Allen did not fit the image of the daredevil test pilot Hollywood promoted. He was very slender, and some described him as frail. He considered himself an engineer as well as a pilot, and insisted the test pilot should be involved in the development of new aircraft, not just fly them. Allen developed a systematic approach to flight testing and set standards that are the basis for modern flight testing. He also formed a dedicated flight-test and aeronautical research organization at Boeing and insisted that the company develop its own high-speed wind tunnel, an idea directly responsible for Boeing being in position to take the leadership in the development of large swept-wing jets.

In 1940, Lockheed built a wind tunnel with the same test section size and speed capability as the University of Washington's wind tunnel. Boeing, realizing they needed a dedicated, in-house wind tunnel, copied Lockheed's design. Theodore von Kármán intervened and recommended the Boeing wind tunnel be designed for airspeeds near the speed of sound. Allen argued for such a wind tunnel and received authorization to build a tunnel, despite the cost estimate of $1 million. Having a wind tunnel (the Boeing Transonic Wind Tunnel) with this capability was directly responsible for Boeing being able to create such designs as the B-47 Stratojet and the 367-80.

===B-29 Superfortress crash===
As the United States became involved in World War II, Boeing was awarded a contract to build one of the most technologically advanced airplanes of the war, the B-29 Superfortress. On 21 September 1942, Allen took the first XB-29 on its initial flight and continued as the program's chief pilot. The second prototype first flew on 30 December, this flight being terminated due to a serious engine fire.

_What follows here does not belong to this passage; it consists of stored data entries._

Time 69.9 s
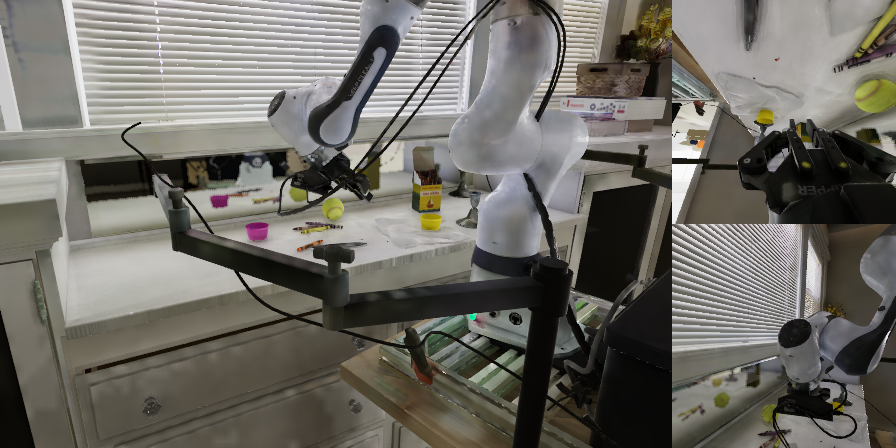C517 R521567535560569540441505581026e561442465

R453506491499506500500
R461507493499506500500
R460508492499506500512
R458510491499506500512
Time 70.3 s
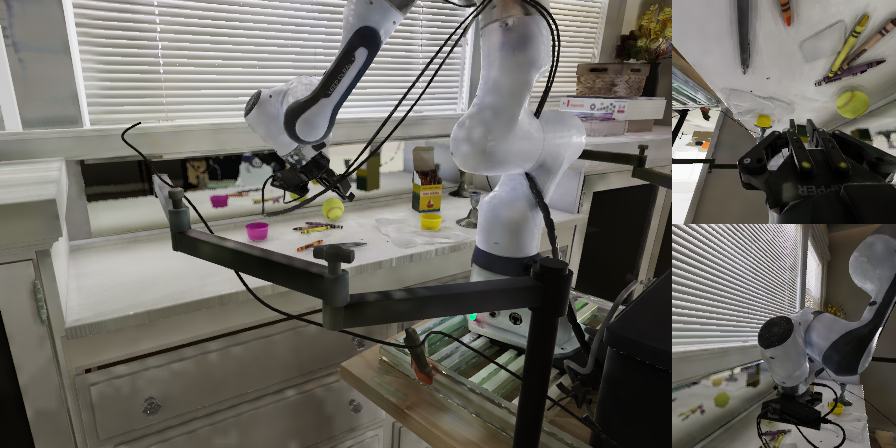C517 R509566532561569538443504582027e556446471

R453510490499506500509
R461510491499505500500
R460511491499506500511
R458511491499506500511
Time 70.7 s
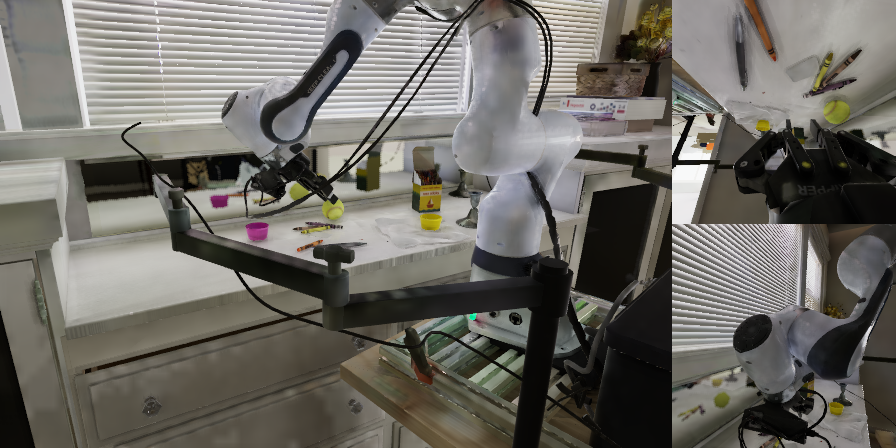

On 18 February 1943, the second prototype also experienced an engine fire, which was extinguished, but a second fire erupted. Two crewmen bailed out as the plane narrowly missed downtown Seattle skyscrapers on its southbound approach to Boeing Field, but their parachutes did not deploy in time and they were killed. The aircraft crashed into the Frye Packing Plant just short of the runway; Allen, eight other crewmen, and 19 workers in the meat-processing factory were killed. While fighting the fire in the packing plant, a city fireman was overcome by fumes and succumbed, bringing the death toll to 29.

==Legacy==
On 23 April 1946, three years after Eddie Allen's death in the crash of XB-29, he was posthumously awarded the Air Medal — an honor rarely bestowed upon a civilian — by direction of the President of the United States.

Eddie Allen's contributions were recognized with some of aviation's greatest awards, including the very first Octave Chanute Award in 1939. On 17 December 1942, he presented the prestigious Wright Brothers lecture, "Flight Testing for Performance and Stability." He was posthumously awarded the Daniel Guggenheim Medal in 1943, the citation for which read: "For major contributions to aeronautics leading to important advances in airplane design, flight research, and airline operation; particularly for the presentation of new methods for operational control and for the development of scientific and systematic methods in the flight testing of aircraft for basic design and performance data." The Boeing Company dedicated its high-speed wind tunnel and aeronautical research laboratories to him. Those facilities are still known today as the Edmund T. Allen Memorial Aeronautical Laboratories.
In the 1952 film Above and Beyond, it is mentioned that Allen was killed in a test flight of the B-29.